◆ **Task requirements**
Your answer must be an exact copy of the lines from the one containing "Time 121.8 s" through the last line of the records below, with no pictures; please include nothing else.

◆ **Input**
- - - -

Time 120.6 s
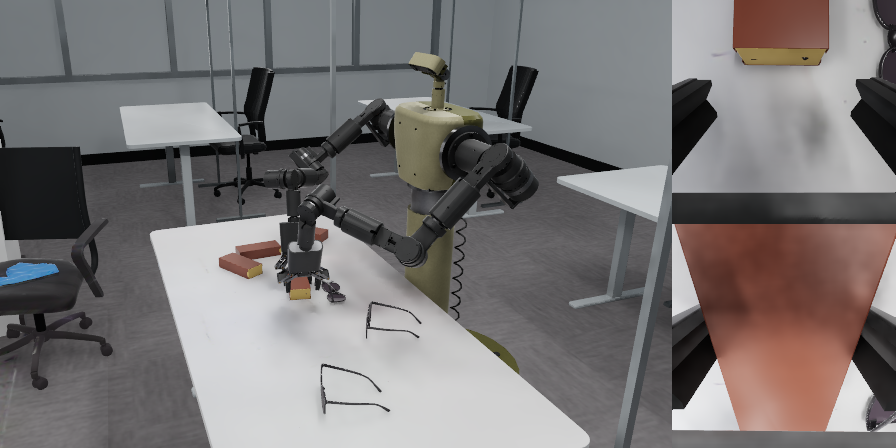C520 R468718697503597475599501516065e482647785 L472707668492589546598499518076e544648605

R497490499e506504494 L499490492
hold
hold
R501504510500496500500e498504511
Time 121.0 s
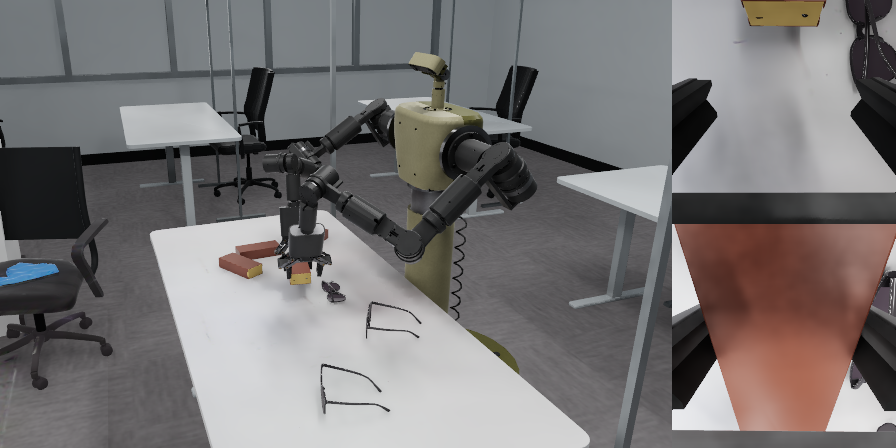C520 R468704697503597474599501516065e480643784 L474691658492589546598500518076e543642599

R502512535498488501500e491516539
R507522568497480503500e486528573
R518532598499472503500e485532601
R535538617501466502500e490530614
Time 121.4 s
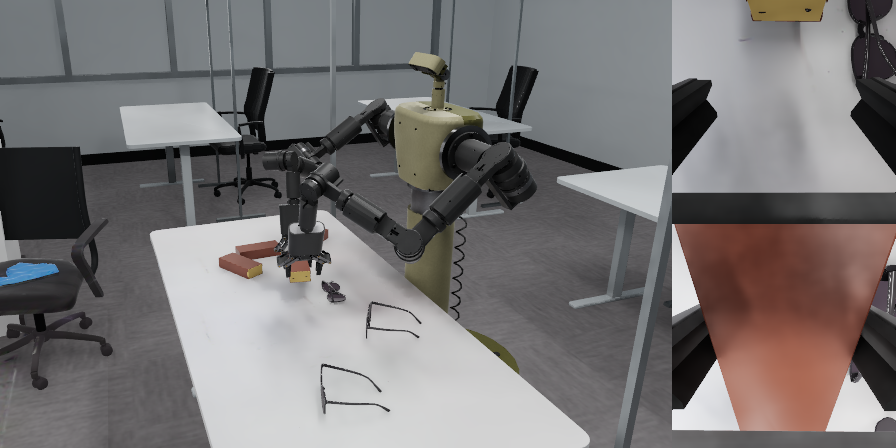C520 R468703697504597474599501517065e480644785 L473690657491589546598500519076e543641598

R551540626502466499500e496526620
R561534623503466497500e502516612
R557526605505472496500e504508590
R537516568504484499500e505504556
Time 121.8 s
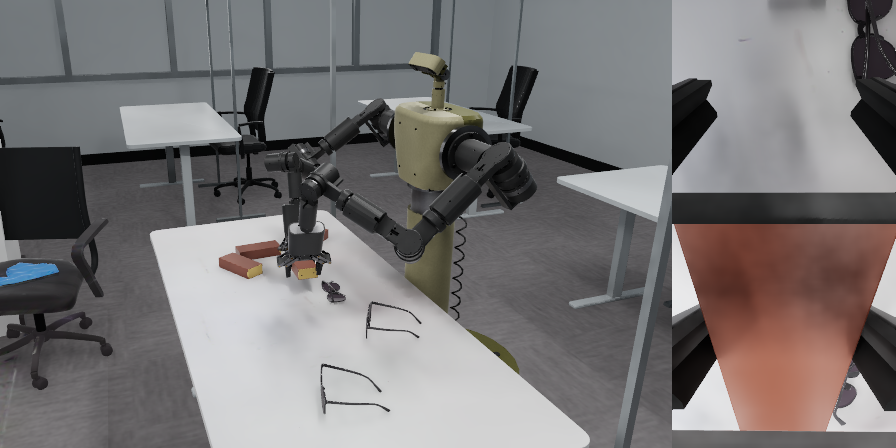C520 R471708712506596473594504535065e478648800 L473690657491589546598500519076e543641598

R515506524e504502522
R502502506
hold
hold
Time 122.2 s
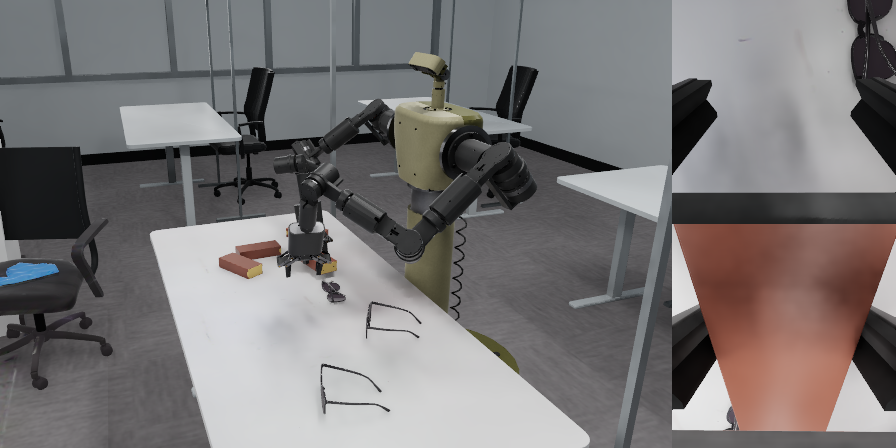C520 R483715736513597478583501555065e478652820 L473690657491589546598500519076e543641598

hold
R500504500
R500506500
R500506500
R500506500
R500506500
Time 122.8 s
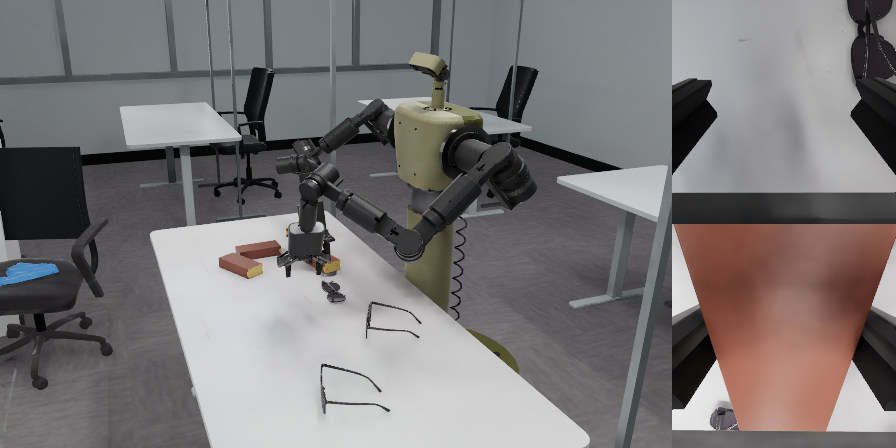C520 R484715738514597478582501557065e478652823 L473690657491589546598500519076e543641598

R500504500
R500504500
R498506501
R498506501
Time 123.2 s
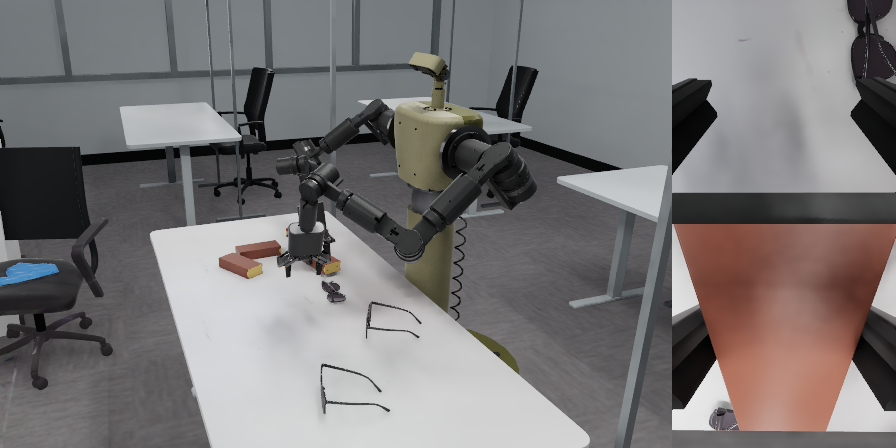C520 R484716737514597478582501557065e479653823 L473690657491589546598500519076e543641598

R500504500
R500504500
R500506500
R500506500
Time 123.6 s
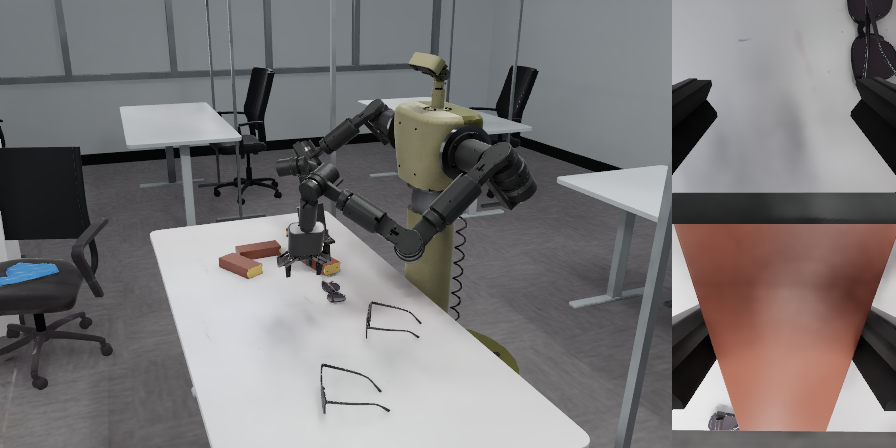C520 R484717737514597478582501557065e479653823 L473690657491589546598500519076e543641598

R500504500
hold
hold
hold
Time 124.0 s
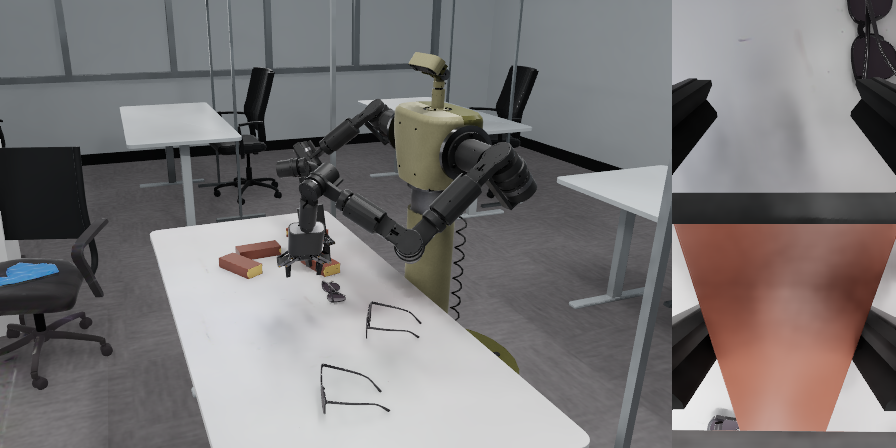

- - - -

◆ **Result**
Time 121.8 s
C520 R471708712506596473594504535065e478648800 L473690657491589546598500519076e543641598

R515506524e504502522
R502502506
hold
hold
Time 122.2 s
C520 R483715736513597478583501555065e478652820 L473690657491589546598500519076e543641598

hold
R500504500
R500506500
R500506500
R500506500
R500506500
Time 122.8 s
C520 R484715738514597478582501557065e478652823 L473690657491589546598500519076e543641598

R500504500
R500504500
R498506501
R498506501
Time 123.2 s
C520 R484716737514597478582501557065e479653823 L473690657491589546598500519076e543641598

R500504500
R500504500
R500506500
R500506500
Time 123.6 s
C520 R484717737514597478582501557065e479653823 L473690657491589546598500519076e543641598

R500504500
hold
hold
hold
Time 124.0 s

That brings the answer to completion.